Using normal rats, treated groups receiving 250 mg/kg of AeCe had significantly reduced postprandial hyperglycemia at 30 min (1.31 ± 0.02 g/mL) and 60 min (1.04 ± 0.04 g/mL). Likewise, the group treated with EACe with 50 mg/mL showed significant (p < 0.05, p < 0.01) decrease in blood glucose levels at 30 min (1.29 ± 0.04 g/L) and 60 min (0.95 ± 0.06 g/L), following starch loading. Therefore, no effect was observed at 120 min in all extract-treated groups when compared with the control group pretreated with distilled water (10 mL/kg). In addition, acarbose significantly (p < 0.01 and p < 0.001) reduced postprandial hyperglycemia during the two hours after starch loading at 30 min (0.97 ± 0.03 g/L), 60 min (0.97 ± 0.02 g/L), and 120 min (0.93 ± 0.02 g/L) when compared to the control group of rats pretreated with distilled water (Figure 6A). Additionally, the area under the curve (AUC d-glucose) was significantly (p < 0.05) lower in rats treated with AeCe (119.30 ± 3.07 g/L/min) and EACe (124.21 ± 2.33 g/L/min) than in rats treated with distilled water (136.35 ± 3.28 g/L/min). Additionally, the area under the curve of acarbose was significantly lower (115.08 ± 2.21 g/L/min) than the area under the curve of the water-treated rats (136.35 ± 3.28 g/L/min) (Figure 6B).
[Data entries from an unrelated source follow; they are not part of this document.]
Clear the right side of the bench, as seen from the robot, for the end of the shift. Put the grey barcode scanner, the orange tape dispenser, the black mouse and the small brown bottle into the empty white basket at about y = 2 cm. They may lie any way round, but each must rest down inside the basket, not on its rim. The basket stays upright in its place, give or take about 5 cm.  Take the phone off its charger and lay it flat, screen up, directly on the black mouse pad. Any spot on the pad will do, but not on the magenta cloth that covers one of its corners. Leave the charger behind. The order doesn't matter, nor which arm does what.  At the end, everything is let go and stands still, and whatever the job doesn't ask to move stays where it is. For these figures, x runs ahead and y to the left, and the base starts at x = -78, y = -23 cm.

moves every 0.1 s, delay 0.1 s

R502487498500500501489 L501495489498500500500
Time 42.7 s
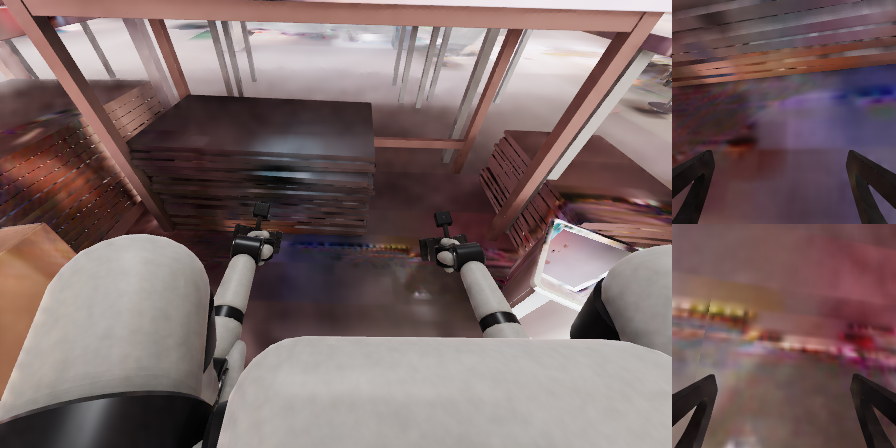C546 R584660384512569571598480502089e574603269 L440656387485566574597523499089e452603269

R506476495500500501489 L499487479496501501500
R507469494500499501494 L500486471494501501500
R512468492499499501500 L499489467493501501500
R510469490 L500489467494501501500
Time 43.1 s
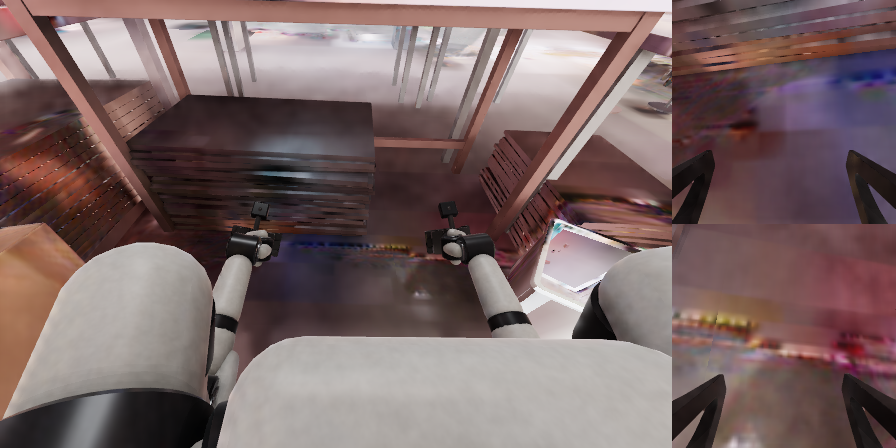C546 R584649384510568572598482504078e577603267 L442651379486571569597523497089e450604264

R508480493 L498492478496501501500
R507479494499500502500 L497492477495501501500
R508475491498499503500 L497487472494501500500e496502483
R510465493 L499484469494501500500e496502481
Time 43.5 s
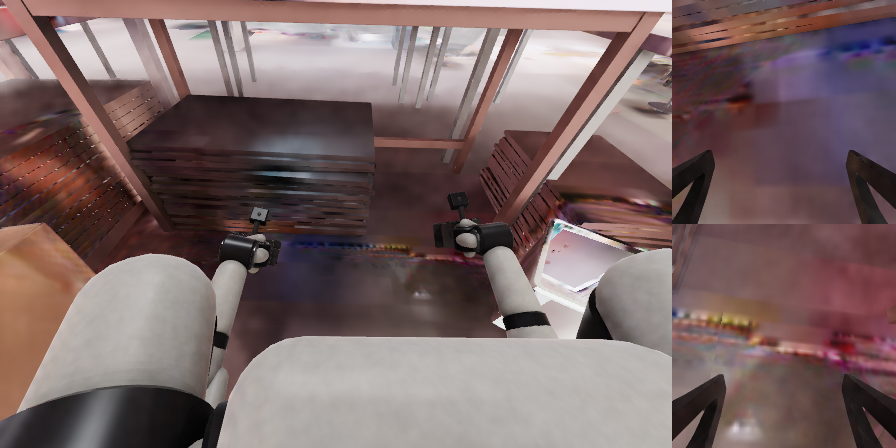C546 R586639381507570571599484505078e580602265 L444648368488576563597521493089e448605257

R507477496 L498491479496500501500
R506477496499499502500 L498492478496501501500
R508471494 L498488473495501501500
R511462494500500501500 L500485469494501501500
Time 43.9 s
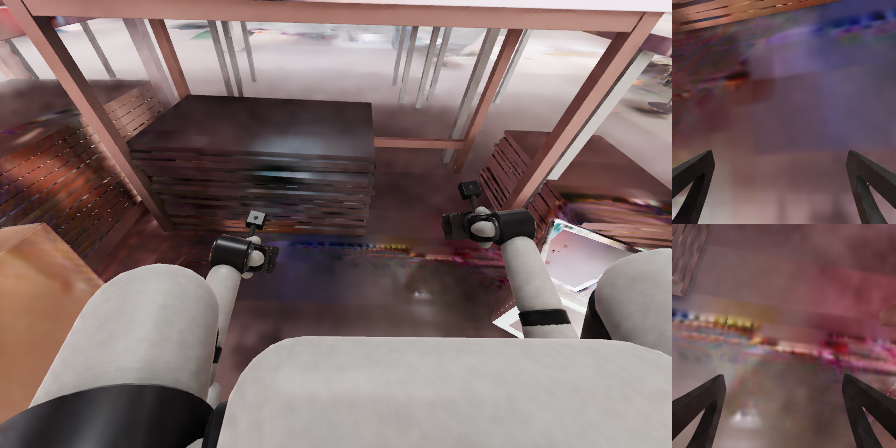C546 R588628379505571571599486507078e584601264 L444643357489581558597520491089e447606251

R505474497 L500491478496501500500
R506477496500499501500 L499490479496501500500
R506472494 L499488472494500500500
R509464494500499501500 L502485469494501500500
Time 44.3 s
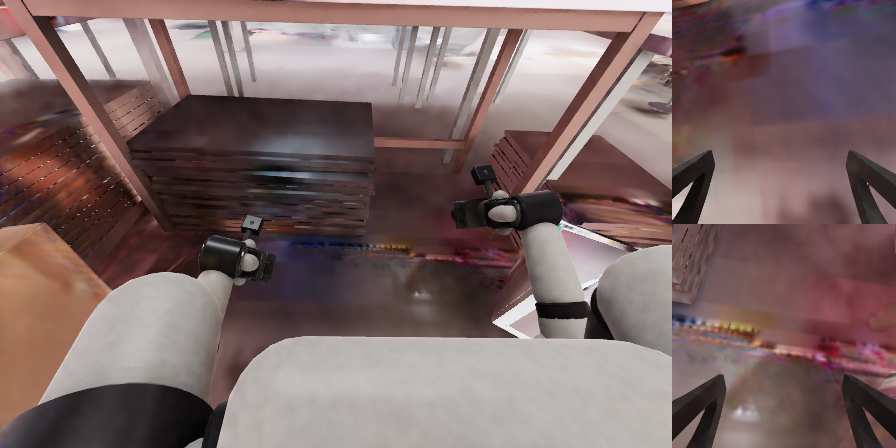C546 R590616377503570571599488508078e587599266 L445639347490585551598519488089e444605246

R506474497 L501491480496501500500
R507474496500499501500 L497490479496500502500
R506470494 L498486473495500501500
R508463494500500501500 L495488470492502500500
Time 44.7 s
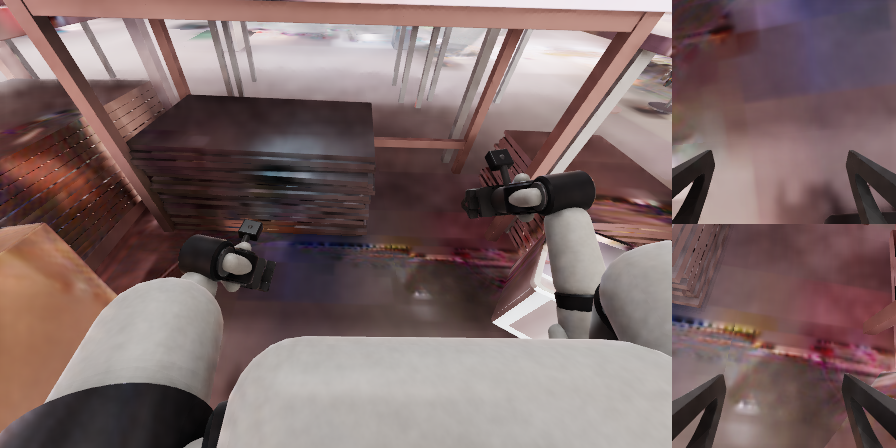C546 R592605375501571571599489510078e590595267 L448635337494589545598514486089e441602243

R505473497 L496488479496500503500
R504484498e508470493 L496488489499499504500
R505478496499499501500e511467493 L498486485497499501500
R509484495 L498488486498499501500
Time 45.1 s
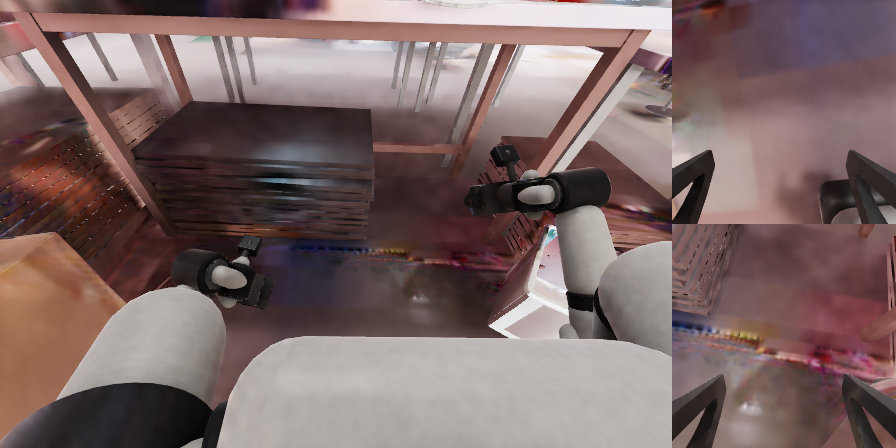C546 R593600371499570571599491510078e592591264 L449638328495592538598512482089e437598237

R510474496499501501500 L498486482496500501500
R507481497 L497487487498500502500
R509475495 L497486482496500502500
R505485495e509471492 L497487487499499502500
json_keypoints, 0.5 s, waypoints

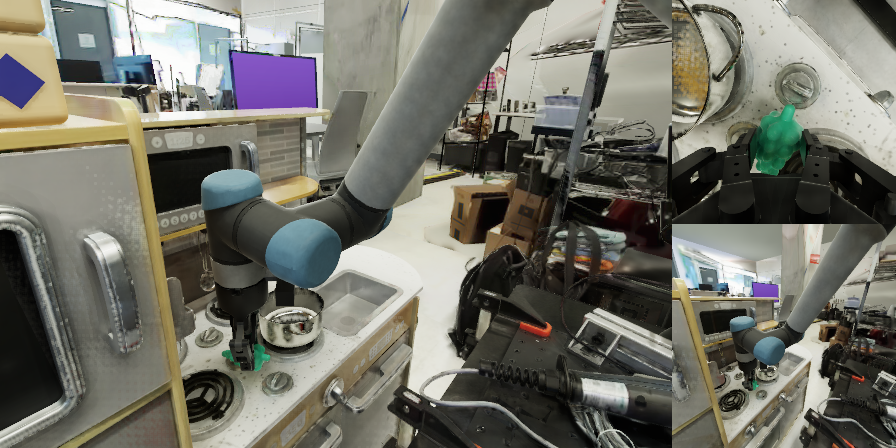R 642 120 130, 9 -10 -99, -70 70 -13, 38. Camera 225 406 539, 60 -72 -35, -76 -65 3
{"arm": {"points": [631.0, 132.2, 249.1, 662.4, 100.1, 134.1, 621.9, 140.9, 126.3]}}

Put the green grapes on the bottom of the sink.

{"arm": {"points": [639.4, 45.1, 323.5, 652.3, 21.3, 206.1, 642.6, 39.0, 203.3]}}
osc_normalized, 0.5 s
Figure 6. Effect of AeCe, EACe, and acarbose on plasma glucose levels after starch intake in normal rats (A), with a representation of the area under the curves (B). The values are the means ± SEM (n = 6). * p < 0.05, ** p < 0.01, and *** p < 0.001 compared to the control group.

Diabetic Rats

The administration of AeCe at 250 mg/kg to STZ-induced diabetic rats significantly inhibited the blood glucose elevation after starch loading at 60 min (p < 0.05; 1.74 ± 0.10 g/L) and 120 min (p < 0.01; 1.65 ± 0.09 g/L) whencompared to the group of rats pretreated with distilled water in which the starch overloadinduced a remarkable peak in blood glucose at 30 min (2.47 ± 0.10 g/L), 60 min (2.29 ± 0.16 g/L), and 120 min (2.26 ± 0.13 g/L). Furthermore, EACe at 50 mg/kg significantly reducedpostprandial hyperglycemia at 30 min (p < 0.05; 2.07 ± 0.14 g/L), 60 min (p < 0.01; 1.60 ± 0.13 g/L), and 120 min (p < 0.001; 1.22 ± 0.009 g/L) whencompared to the control group. Similarly, acarbose at 10 mg/kg failed to suppress the peak blood glucose significantly (p < 0.001) at 30, 60, 120 min, and the glucose concentrations were 1.68 ± 0.09 g/L, 1.25 ± 0.02 g/L, and 1.14 ± 0.04 g/L, respectively (Figure 7A). Besides, the area under the curve (AUC d-glucose) was significantly (p < 0.001) lower in rats treated with AeCe (210. 55 ± 6.22 g/L/min) and EACe (190.35 ± 6.75 g/L/min) than in rats treated with distilled water (264.60 ± 6.87 g/L/min). Additionally, the curve area of acarbose was significantly (p < 0.001) lower (160.24 ± 4.82 g/L/min) than that of control rats (Figure 7B).

Figure 7. Effect of AeCe, EACe, and acarbose on plasma glucose levels after starch intake in diabetic rats (A), with a representation of the area under the curves (B). The values are the means ± SEM (n = 6). * p < 0.05, ** p < 0.01, and *** p < 0.001 compared to the control group.